GPI is a glycolipid that anchors over 150 various proteins to the cell surface. At least 27 genes are involved in biosynthesis and transport of GPI anchored proteins (GPI-APs). Recently, mutations in 13 of these genes were reported to cause inherited GPI deficiencies (IGDs). IGDs mainly show intellectual disability, epilepsy, coarse facial features and sometimes with multiple organ anomalies or hyperphosphatasia.
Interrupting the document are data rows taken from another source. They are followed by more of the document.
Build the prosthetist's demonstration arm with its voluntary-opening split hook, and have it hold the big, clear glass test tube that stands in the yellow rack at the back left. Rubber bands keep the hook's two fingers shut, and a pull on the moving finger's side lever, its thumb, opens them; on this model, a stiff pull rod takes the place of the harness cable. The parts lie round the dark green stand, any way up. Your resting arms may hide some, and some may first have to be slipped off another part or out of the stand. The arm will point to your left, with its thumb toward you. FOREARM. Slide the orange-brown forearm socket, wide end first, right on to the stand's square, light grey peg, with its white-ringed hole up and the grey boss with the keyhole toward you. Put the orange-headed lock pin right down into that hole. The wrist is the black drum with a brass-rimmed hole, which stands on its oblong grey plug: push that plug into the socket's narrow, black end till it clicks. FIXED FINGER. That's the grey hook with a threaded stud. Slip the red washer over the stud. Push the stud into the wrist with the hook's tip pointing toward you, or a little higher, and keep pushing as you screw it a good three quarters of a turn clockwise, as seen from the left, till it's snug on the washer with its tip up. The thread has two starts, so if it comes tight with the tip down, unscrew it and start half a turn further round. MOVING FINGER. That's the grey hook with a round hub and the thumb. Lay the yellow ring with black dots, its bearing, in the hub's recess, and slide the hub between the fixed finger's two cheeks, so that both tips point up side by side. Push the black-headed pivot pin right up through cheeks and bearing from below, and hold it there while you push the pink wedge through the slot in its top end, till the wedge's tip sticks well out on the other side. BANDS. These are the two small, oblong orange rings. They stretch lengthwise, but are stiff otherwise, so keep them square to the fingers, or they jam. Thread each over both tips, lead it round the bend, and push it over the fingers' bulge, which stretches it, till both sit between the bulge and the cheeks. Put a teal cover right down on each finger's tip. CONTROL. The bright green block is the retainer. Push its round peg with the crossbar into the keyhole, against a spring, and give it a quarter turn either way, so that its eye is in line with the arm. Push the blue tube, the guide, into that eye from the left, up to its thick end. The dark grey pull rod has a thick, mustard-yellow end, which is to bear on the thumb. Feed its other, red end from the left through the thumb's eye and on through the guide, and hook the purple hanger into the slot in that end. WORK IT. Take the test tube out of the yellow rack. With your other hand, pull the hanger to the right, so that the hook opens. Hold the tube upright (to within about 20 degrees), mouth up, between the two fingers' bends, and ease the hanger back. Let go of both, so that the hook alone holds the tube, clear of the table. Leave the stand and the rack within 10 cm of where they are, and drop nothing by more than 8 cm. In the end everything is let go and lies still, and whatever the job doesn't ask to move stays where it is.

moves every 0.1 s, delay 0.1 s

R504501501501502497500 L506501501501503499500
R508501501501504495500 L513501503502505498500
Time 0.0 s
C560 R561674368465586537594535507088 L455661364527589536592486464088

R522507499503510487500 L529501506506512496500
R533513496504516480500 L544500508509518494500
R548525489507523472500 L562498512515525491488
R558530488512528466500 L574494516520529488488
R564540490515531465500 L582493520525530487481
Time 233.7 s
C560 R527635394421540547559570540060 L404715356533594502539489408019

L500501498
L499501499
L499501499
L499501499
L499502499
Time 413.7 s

Those symptoms were caused by the decreased surface expression of GPI-APs or by structural abnormalities of GPI. In this paper, we reported five affected individuals from three families, two consanguineous from Egypt and Pakistan and one from Japan showing severe intellectual disability, hypotonia and early onset seizures. PIGG is the enzyme that modifies the second mannose with ethanolamine phosphate, which is removed soon after GPI is attached to the protein. Physiological significance of this transient modification has been unclear. Using B lymphoblasts from affected individuals of families from Egypt and Japan, we revealed that PIGG activity was almost completely abolished; however the GPI-APs were normally expressed on the surface with the normal structure. The discovery of pathogenic variants in PIGG showed the importance of this step in neural development.